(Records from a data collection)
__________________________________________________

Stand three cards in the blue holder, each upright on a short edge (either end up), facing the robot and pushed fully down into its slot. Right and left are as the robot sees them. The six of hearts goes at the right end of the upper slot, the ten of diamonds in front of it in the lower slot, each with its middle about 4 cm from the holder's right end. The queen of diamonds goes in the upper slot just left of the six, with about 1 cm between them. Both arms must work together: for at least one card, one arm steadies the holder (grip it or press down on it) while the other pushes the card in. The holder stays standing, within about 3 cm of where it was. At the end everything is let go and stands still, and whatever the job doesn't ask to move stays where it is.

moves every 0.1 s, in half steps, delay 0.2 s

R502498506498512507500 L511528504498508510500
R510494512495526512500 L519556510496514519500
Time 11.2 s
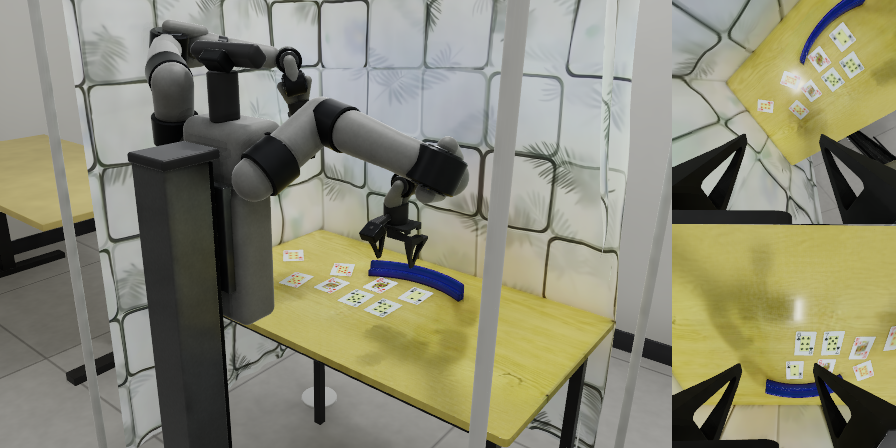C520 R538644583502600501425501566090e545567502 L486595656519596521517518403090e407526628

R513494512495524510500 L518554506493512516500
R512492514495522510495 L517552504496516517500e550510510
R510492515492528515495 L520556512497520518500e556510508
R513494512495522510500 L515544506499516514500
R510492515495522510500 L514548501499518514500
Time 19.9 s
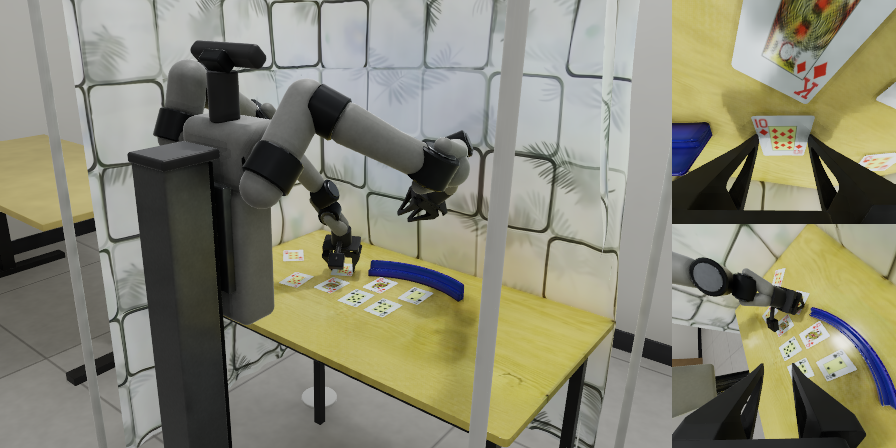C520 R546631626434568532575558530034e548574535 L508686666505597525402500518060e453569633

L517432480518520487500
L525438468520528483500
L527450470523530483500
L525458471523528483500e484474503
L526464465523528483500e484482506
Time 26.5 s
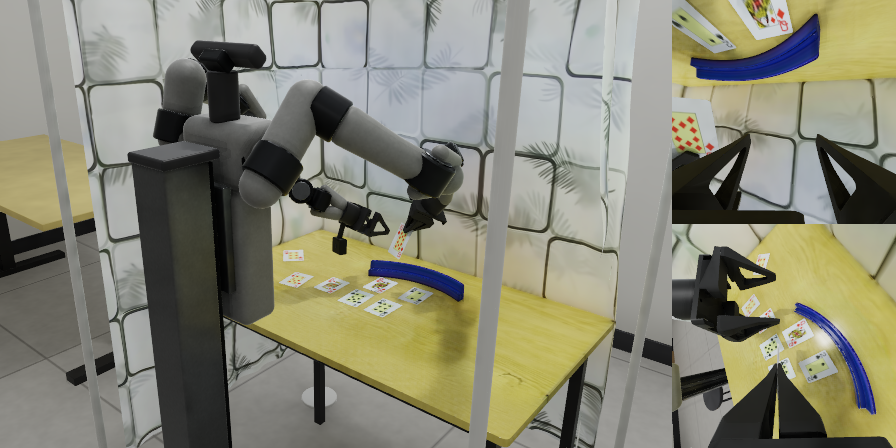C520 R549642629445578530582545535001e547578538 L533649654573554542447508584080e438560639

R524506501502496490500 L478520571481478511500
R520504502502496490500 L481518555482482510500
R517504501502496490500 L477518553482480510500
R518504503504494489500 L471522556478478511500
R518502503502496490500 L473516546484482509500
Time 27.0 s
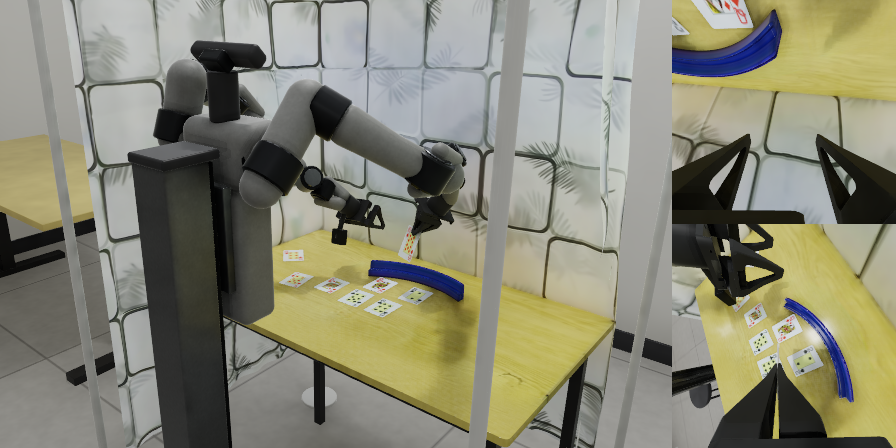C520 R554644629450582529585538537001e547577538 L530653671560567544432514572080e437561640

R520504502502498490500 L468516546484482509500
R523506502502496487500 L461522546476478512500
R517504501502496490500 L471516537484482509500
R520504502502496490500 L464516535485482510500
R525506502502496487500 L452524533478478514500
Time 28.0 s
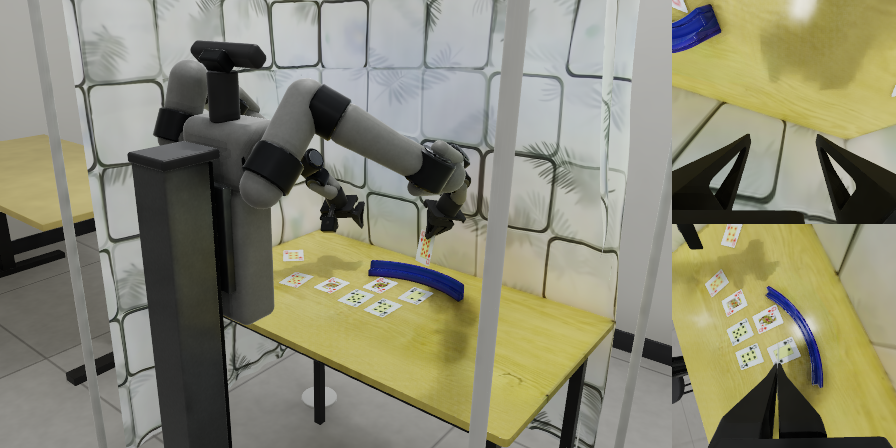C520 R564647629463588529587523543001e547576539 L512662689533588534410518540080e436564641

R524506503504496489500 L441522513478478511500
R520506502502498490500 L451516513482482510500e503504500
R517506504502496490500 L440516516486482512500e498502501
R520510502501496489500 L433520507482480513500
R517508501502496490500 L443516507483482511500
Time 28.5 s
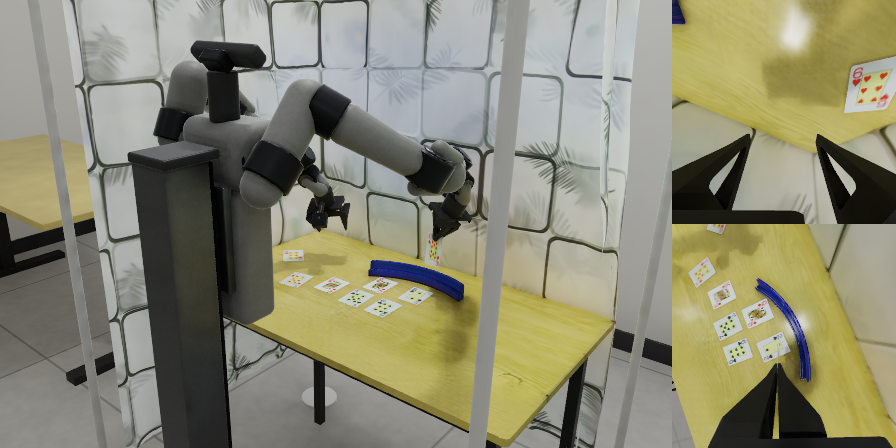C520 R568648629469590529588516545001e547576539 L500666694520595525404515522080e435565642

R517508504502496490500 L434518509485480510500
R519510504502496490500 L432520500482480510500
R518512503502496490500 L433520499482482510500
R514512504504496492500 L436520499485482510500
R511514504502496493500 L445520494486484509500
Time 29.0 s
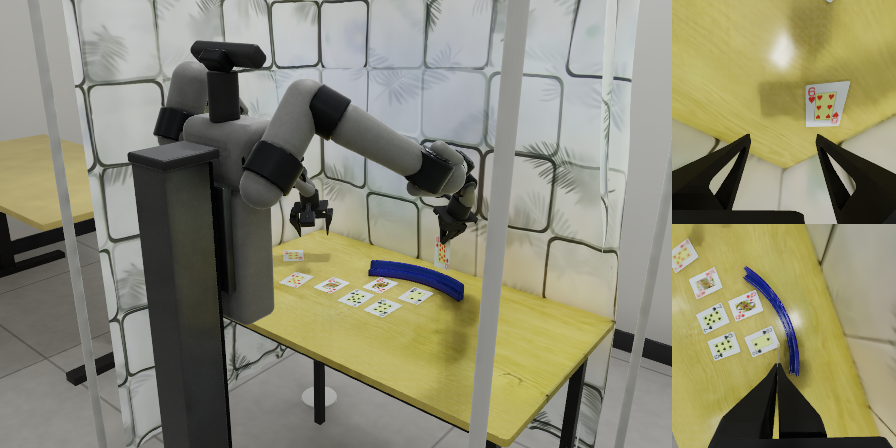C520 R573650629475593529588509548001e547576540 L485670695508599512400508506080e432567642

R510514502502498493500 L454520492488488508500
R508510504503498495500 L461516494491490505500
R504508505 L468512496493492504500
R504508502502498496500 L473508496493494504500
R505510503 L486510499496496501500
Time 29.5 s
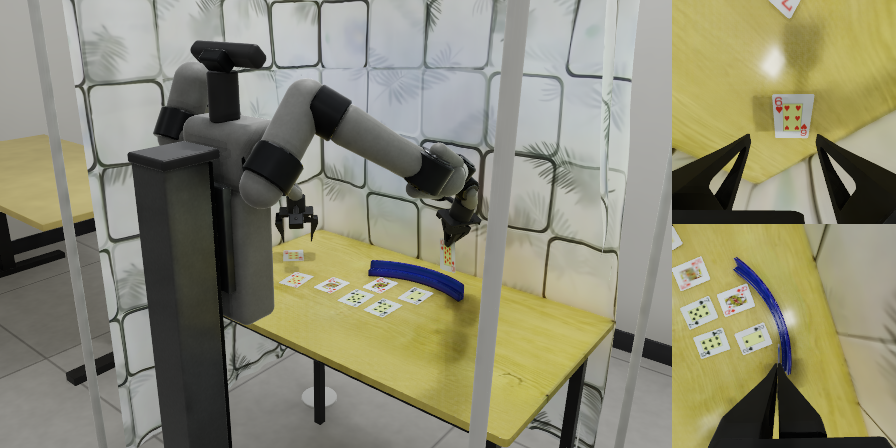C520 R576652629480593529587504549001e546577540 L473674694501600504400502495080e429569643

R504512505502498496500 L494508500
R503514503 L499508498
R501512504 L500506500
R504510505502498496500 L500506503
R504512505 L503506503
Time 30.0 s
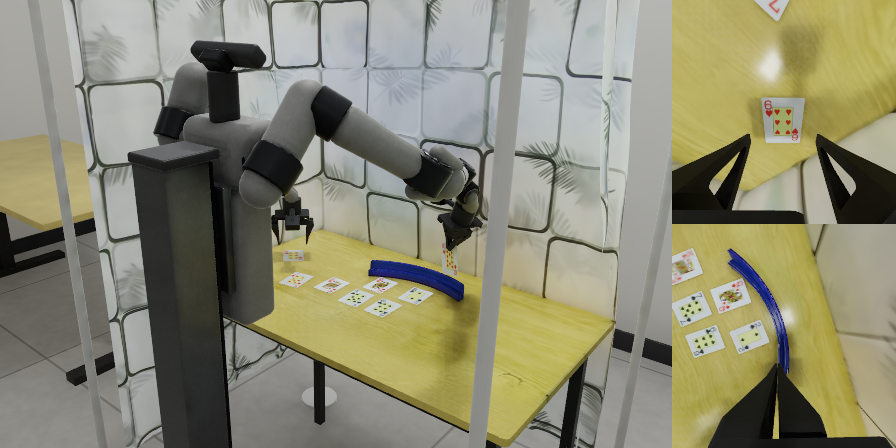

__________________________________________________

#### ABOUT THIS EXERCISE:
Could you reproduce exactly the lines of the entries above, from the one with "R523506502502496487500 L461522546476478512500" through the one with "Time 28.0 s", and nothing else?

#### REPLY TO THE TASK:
R523506502502496487500 L461522546476478512500
R517504501502496490500 L471516537484482509500
R520504502502496490500 L464516535485482510500
R525506502502496487500 L452524533478478514500
Time 28.0 s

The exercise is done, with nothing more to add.